In this case there was a contract. Its terms prevail and their examination indeed discloses the formation of a community broader than the ordinary one in its scope. It is not limited to the administration of a piece of realty in possession of the community, as for example a house, but goes further and comprises the administration of important agricultural properties in full production in connection with a sugar corporation. Nevertheless, it cannot be said therefore that something was created which was in violation of law, or without capacity to contract valid obligations.

The debt to the plaintiff bank, which we have just recognized as preferential in nature, was for the community in general, that is, for the cultivation of the farms which generated the product to be subsequently divided among the members. It is therefore a community debt, not only because such a conclusion is imperative but also because it is provided for in the contract of January 14, 1927.

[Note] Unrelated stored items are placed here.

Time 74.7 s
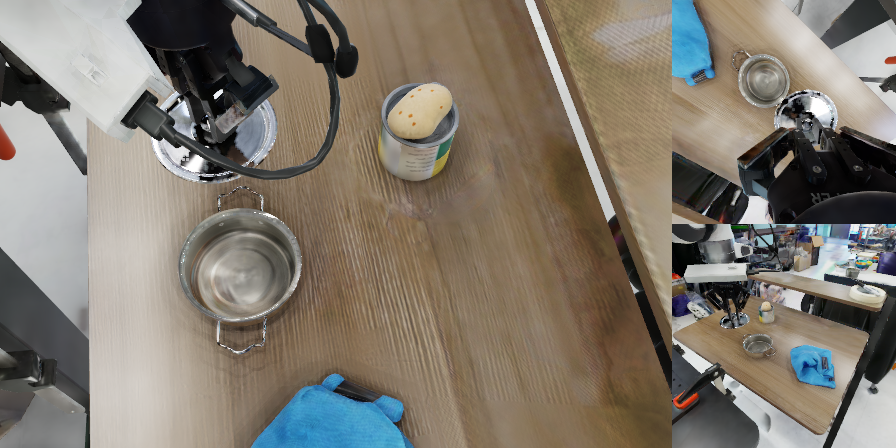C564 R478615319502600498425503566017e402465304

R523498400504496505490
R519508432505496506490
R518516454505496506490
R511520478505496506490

That this may be so without distorting the purposes and scope of the community regulated by the Civil Code, although *688we admit that this is an extreme case going almost to the borderline of that institution, may be seen from the provisions of Sections 328 and 333 of said code (1930 ed.), the last of which, as amended by Act No. 15 of 1916 (Laws, p. 17) reads as follows:

“Bach one of the part-owners shall have the absolute ownership of his part and that of the fruits and profits belonging thereto, and lie may, therefore, sell, assign or mortgage the same, and even substitute another person in the enjoyment thereof, or lease such part, unless personal rights are involved. But the effect of the alienation or mortgage in relation to the part-owners shall be limited to the share which may be alloted to them in the division upon the termination of the common ownership, and the effect of the lease shall be to confer on the lessee during the term of the contract, the powers of the part-owner in regard to the administration and better enjoyment of the common property.”

The community is not an inert mass of property. It is something active in nature. The community property requires administration, and its conservation and development often calls for considerable expenditures which may be met by incurring debts under the primary responsibility of the community.

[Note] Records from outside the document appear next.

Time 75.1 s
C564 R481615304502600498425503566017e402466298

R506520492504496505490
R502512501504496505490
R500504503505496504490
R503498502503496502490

At the same time the co-owners continue to hold title to their respective shares and can therefore sell and encumber them.

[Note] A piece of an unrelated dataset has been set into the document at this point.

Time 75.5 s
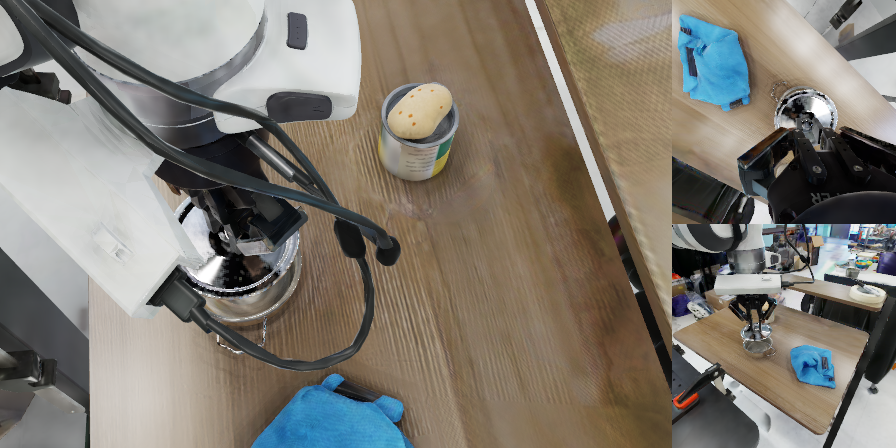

In the instant case, the share of the common owner, José J. Benitez, became subjected, by the attachment, to the satisfaction of Ms personal obligation to Carle Dubois. But, says the statute itself, the effect of the alienation or mortgage in relation to the part-owners shall be limited to the share which may be allotted to them m the division upon the termination of the common ownership. And it must necessarily be limited not only with regard to the co-owners but also with reference to their creditors.

As Manresa states in his Commentaries, with the penetration and clarity which characterize his views:

*689“It is well to remember, likewise, that debts may, as to tbeir nature, admit of three sources of origin: 1st, that they were incurred during the community by one of the co-owners in a separate manner and for his special benefit; 2d, that they were contracted for the community while still undivided; and 3d, that the debt should have been contracted collectively, without specification of shares and without any agreement of solidarity between the co-owners. Under the first supposition, since the co-owner, in the exercise of his property rights, privately contracted the debt, such portion of the community shall be subject to the debt as may be adjudicated on division of said community; neither in the second case will the other co-owners be responsible except under an action to refund the one who should have paid for the others; and in the third instance, all the participants shall be responsible to the creditor in proportion to their respective shares.” Manresa, Comentarios al Código Civil, vol. 3, p. 529.

Having arrived at these conclusions, it is clear that we do not believe the errors assigned by appellant in his brief ever existed.

Therefore, .the judgment appealed from should be affirmed.

Mr. Justice Córdova Dávila took no part in the decision of this ease.